After clearing the cache still build errors. Did you tested on Windows? HAT v0.12 uses much less memory than HAT v0.11?

alihassanijr commented 2 years ago

I'm sorry to hear that. Unfortunately no, we don't have a Windows environment, but the error is really strange. Based on the error you shared it's possible that the issue is: it's not loading a header file, which is new in v0.12. But from what I'm seeing it's probably an incompatibility somewhere in your environment (CUDA vs CUDA toolkit vs PyTorch version), that's resulting in the compilation error -- but again can't really say for certain with the information I have.
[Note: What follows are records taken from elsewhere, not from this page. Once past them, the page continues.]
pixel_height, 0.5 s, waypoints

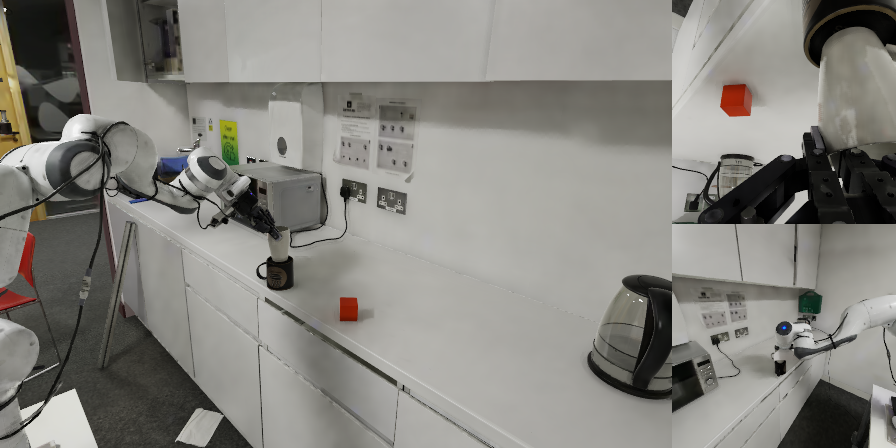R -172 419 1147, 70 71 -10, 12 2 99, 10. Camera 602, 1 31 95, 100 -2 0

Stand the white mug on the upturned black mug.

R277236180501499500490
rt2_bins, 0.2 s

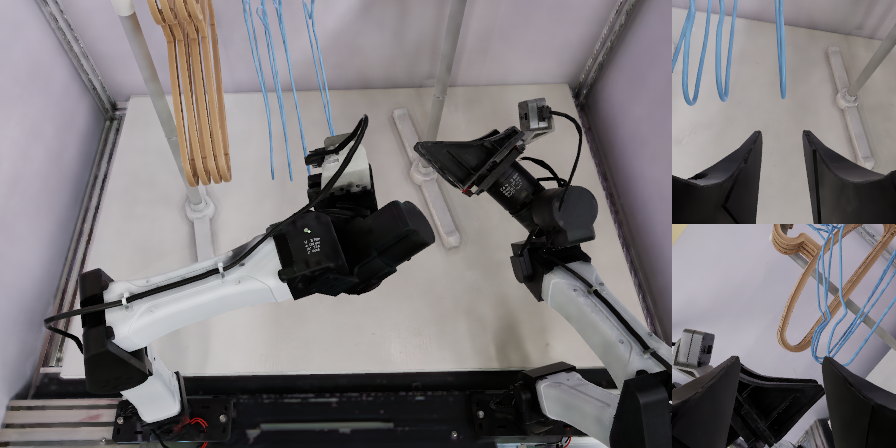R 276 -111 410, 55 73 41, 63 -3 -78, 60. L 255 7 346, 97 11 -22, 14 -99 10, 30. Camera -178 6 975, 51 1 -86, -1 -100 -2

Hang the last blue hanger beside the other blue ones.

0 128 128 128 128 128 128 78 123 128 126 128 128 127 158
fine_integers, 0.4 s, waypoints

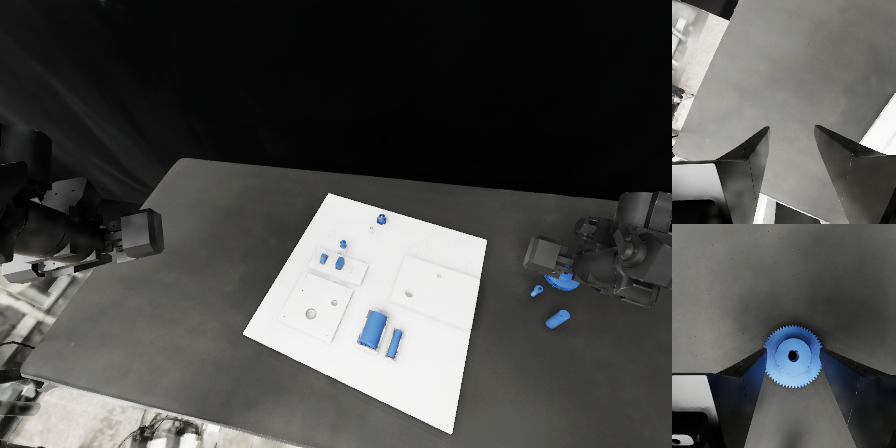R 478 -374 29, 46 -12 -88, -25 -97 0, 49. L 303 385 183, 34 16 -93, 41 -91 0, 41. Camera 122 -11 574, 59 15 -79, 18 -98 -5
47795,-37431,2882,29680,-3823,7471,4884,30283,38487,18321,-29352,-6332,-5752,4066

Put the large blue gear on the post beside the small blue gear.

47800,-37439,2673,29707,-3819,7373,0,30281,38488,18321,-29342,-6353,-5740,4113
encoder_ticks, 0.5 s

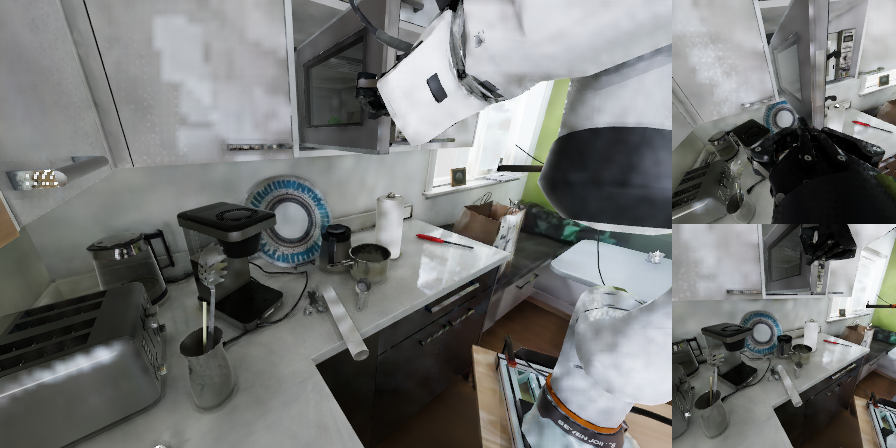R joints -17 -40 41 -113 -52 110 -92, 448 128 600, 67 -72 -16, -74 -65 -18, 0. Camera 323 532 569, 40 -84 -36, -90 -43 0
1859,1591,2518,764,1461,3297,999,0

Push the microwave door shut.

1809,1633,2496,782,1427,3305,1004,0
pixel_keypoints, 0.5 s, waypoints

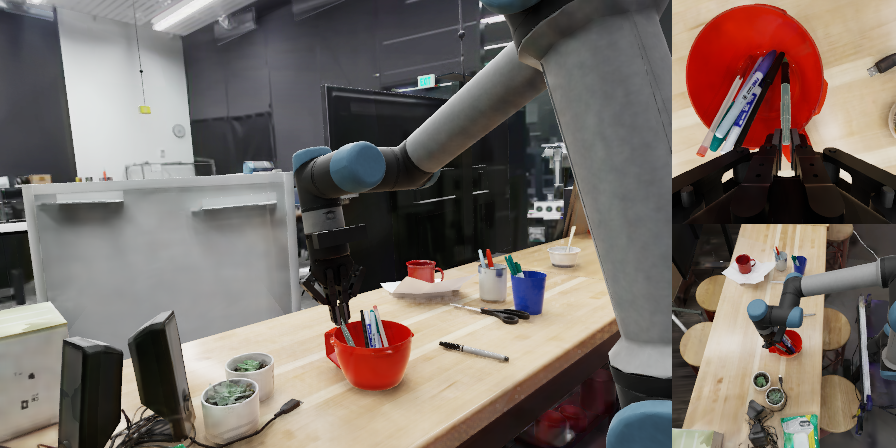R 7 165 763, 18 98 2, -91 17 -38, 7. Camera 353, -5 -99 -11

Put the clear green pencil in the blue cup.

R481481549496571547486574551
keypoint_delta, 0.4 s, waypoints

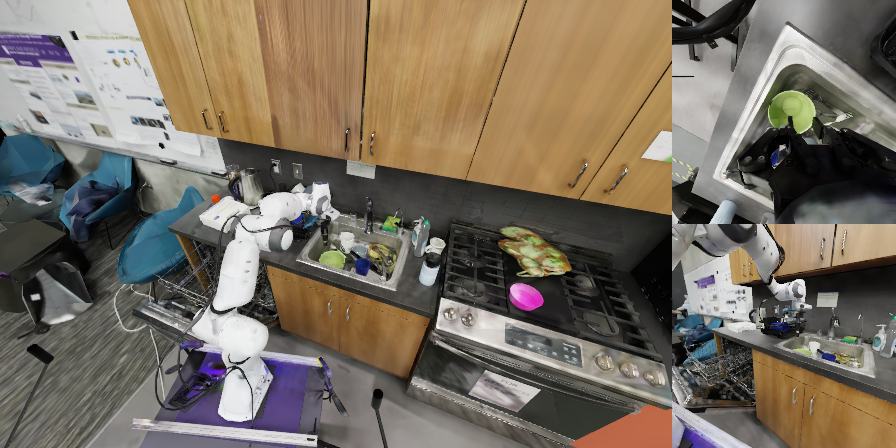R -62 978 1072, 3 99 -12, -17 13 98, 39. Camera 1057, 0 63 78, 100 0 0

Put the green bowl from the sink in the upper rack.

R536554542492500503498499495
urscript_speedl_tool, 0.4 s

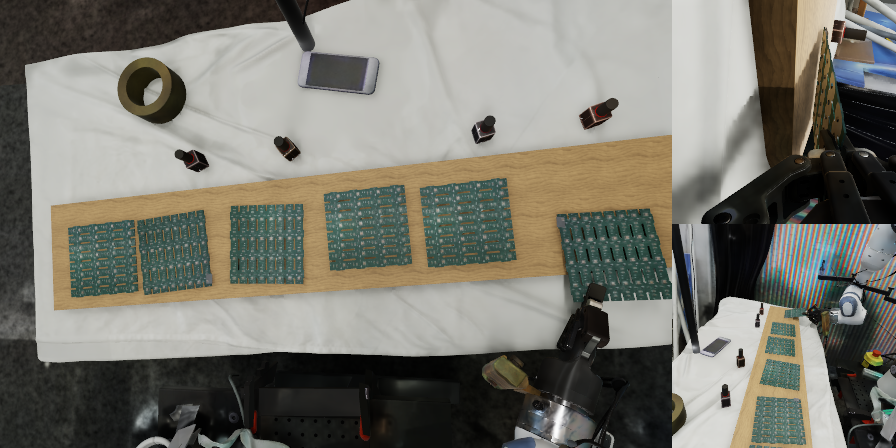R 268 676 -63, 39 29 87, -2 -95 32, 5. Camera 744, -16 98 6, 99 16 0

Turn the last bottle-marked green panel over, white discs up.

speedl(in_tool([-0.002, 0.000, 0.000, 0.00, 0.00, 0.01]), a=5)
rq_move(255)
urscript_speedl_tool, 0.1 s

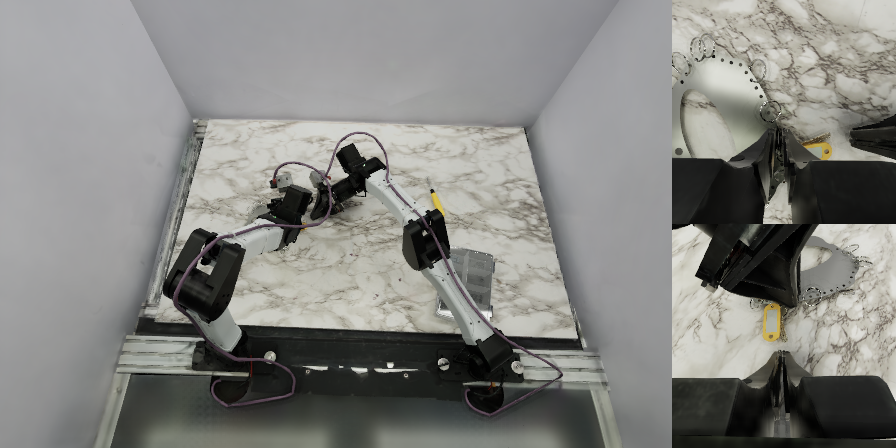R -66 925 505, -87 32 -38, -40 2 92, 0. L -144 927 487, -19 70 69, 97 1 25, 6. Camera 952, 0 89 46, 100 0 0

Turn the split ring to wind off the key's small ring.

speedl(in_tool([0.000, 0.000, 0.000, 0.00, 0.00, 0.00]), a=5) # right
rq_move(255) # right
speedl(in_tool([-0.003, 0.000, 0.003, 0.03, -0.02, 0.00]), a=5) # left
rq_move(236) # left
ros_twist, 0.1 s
And no -- our NA extension just generally uses less memory than SWSA (I can get into details if you want), the memory usage hasn't changed in the new version. But our models will run a lot faster now with the new version basically.

3a1b2c3 commented 2 years ago

PyTorch 1.11 should work?

stevenwalton commented 2 years ago

Yes. 1.11 is the recommended version.

alihassanijr commented 1 year ago

Closing this due to inactivity. If you still have questions feel free to open it back up.